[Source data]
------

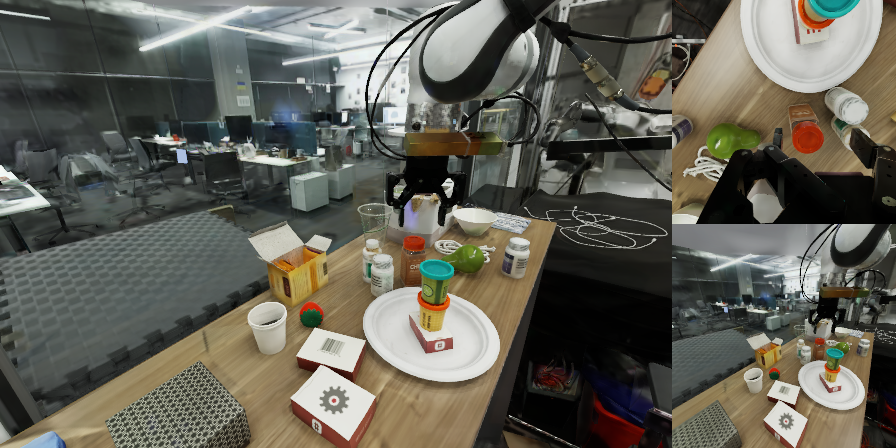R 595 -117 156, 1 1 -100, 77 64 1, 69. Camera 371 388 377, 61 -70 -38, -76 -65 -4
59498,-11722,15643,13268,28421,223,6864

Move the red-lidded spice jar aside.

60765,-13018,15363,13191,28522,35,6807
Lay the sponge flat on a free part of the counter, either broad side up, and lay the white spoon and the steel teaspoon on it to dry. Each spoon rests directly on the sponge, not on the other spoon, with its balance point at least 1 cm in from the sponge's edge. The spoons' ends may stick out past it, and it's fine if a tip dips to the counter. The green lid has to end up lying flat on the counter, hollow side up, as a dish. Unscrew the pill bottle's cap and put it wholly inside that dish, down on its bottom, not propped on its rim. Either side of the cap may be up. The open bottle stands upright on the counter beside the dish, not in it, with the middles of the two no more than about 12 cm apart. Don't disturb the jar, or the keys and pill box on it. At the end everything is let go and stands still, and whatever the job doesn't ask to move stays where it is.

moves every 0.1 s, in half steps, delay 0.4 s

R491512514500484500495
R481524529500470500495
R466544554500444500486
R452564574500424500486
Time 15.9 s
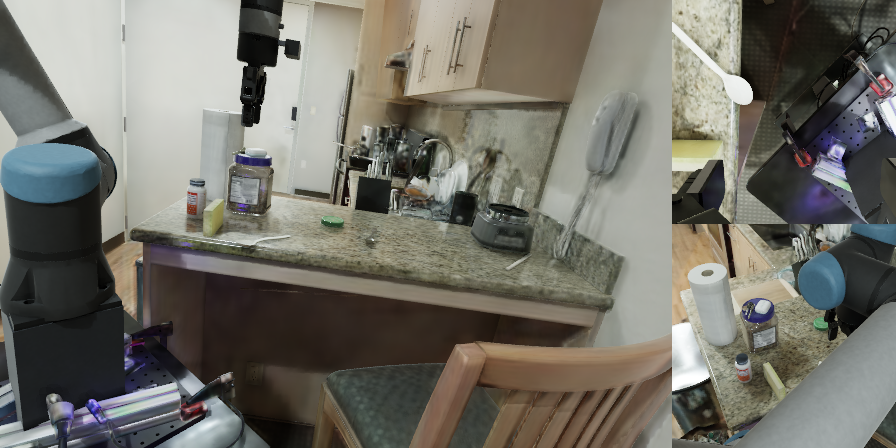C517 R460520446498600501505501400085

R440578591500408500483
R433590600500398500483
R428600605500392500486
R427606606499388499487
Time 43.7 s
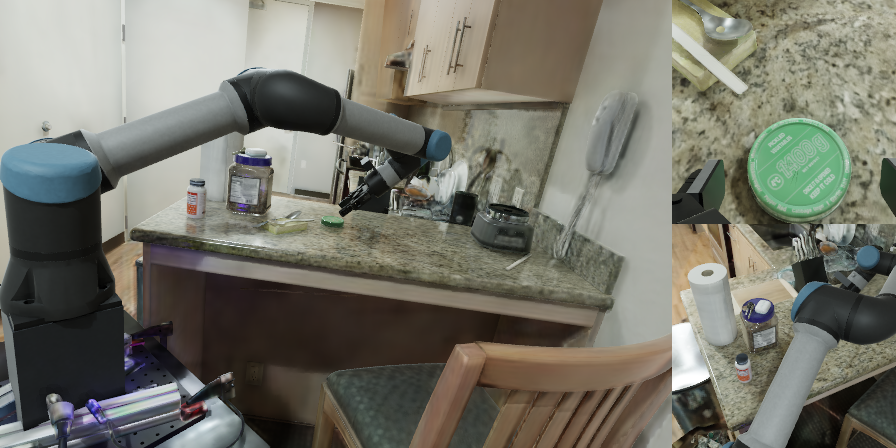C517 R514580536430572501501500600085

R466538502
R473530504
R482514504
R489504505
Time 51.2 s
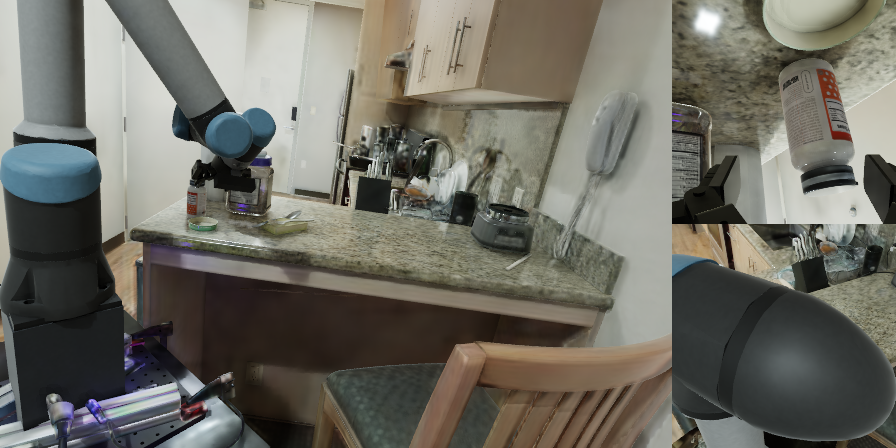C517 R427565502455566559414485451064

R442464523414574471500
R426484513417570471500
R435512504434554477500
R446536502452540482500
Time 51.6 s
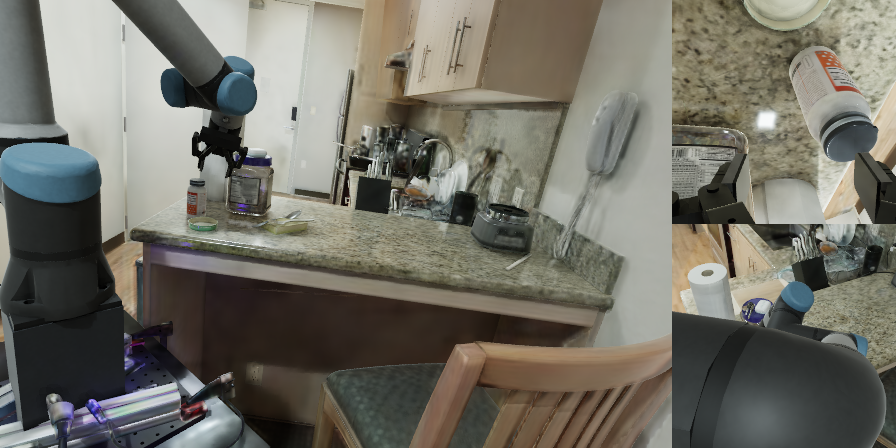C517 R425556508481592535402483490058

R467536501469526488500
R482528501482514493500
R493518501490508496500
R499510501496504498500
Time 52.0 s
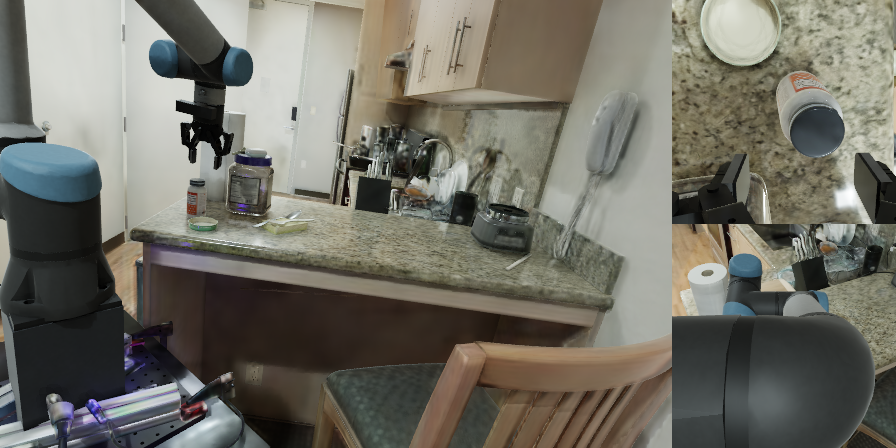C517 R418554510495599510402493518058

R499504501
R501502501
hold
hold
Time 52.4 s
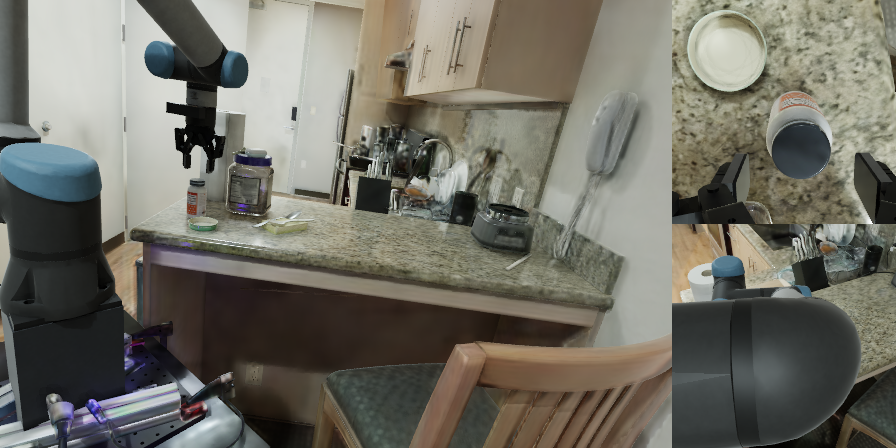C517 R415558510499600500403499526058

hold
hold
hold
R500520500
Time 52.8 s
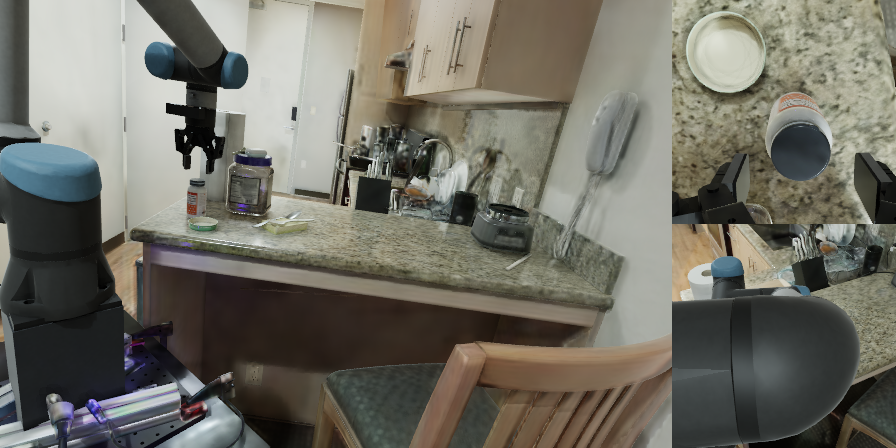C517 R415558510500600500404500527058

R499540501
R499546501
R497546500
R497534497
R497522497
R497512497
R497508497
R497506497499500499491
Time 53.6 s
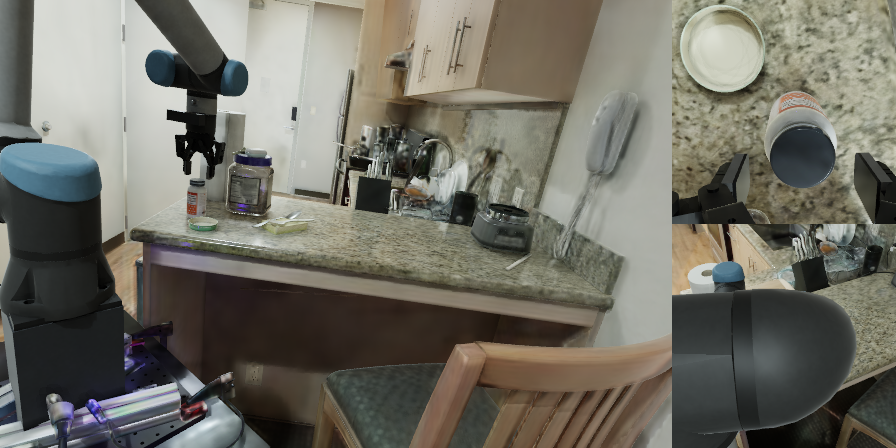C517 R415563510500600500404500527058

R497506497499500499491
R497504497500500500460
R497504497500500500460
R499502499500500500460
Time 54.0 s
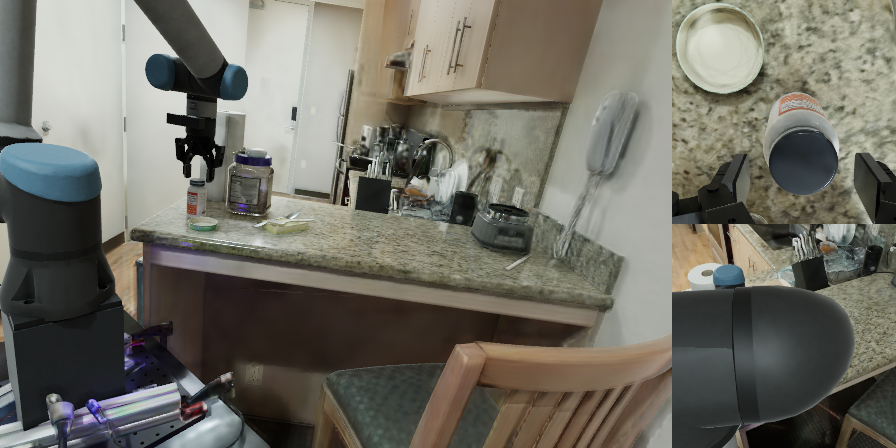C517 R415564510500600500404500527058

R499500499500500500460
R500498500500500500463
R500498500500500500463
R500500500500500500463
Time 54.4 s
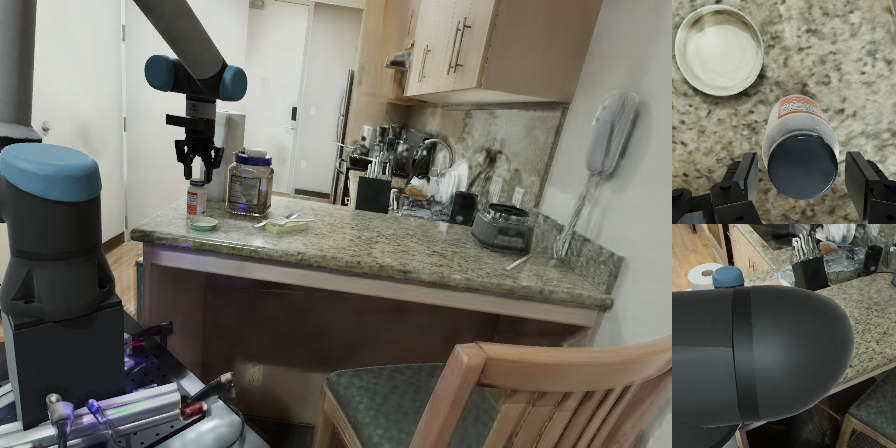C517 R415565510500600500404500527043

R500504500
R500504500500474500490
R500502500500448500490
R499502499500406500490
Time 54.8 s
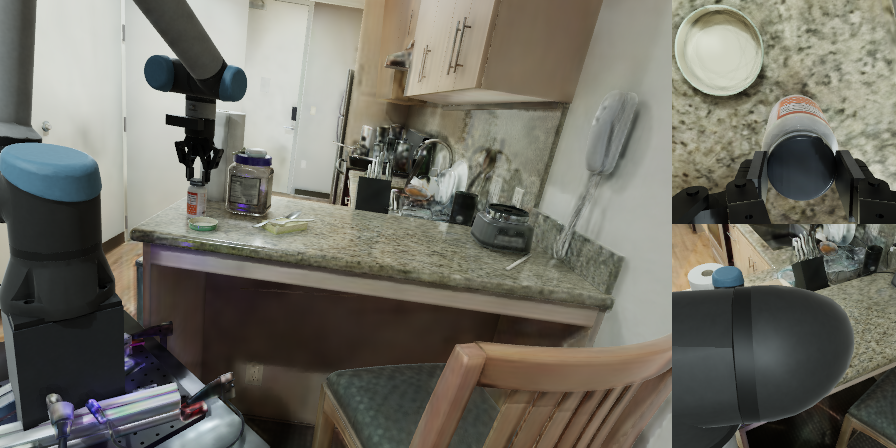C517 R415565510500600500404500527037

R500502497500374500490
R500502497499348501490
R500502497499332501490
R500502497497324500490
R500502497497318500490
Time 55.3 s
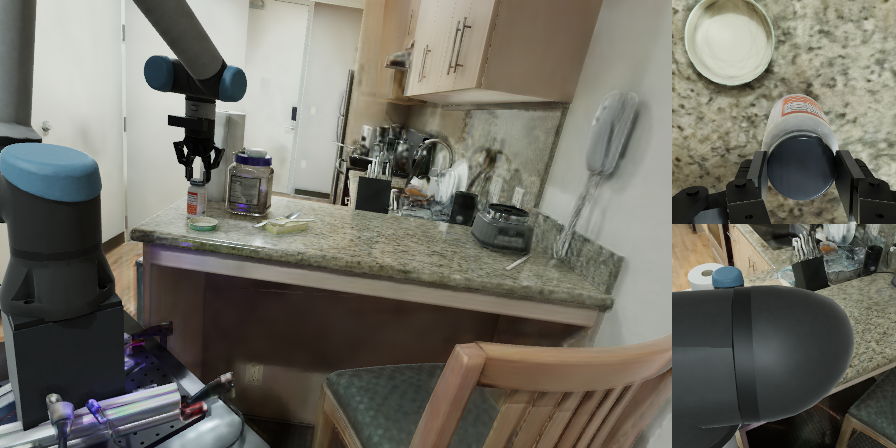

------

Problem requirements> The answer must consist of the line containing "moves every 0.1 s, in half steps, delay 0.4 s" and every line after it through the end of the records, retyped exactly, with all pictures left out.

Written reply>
moves every 0.1 s, in half steps, delay 0.4 s

R491512514500484500495
R481524529500470500495
R466544554500444500486
R452564574500424500486
Time 15.9 s
C517 R460520446498600501505501400085

R440578591500408500483
R433590600500398500483
R428600605500392500486
R427606606499388499487
Time 43.7 s
C517 R514580536430572501501500600085

R466538502
R473530504
R482514504
R489504505
Time 51.2 s
C517 R427565502455566559414485451064

R442464523414574471500
R426484513417570471500
R435512504434554477500
R446536502452540482500
Time 51.6 s
C517 R425556508481592535402483490058

R467536501469526488500
R482528501482514493500
R493518501490508496500
R499510501496504498500
Time 52.0 s
C517 R418554510495599510402493518058

R499504501
R501502501
hold
hold
Time 52.4 s
C517 R415558510499600500403499526058

hold
hold
hold
R500520500
Time 52.8 s
C517 R415558510500600500404500527058

R499540501
R499546501
R497546500
R497534497
R497522497
R497512497
R497508497
R497506497499500499491
Time 53.6 s
C517 R415563510500600500404500527058

R497506497499500499491
R497504497500500500460
R497504497500500500460
R499502499500500500460
Time 54.0 s
C517 R415564510500600500404500527058

R499500499500500500460
R500498500500500500463
R500498500500500500463
R500500500500500500463
Time 54.4 s
C517 R415565510500600500404500527043

R500504500
R500504500500474500490
R500502500500448500490
R499502499500406500490
Time 54.8 s
C517 R415565510500600500404500527037

R500502497500374500490
R500502497499348501490
R500502497499332501490
R500502497497324500490
R500502497497318500490
Time 55.3 s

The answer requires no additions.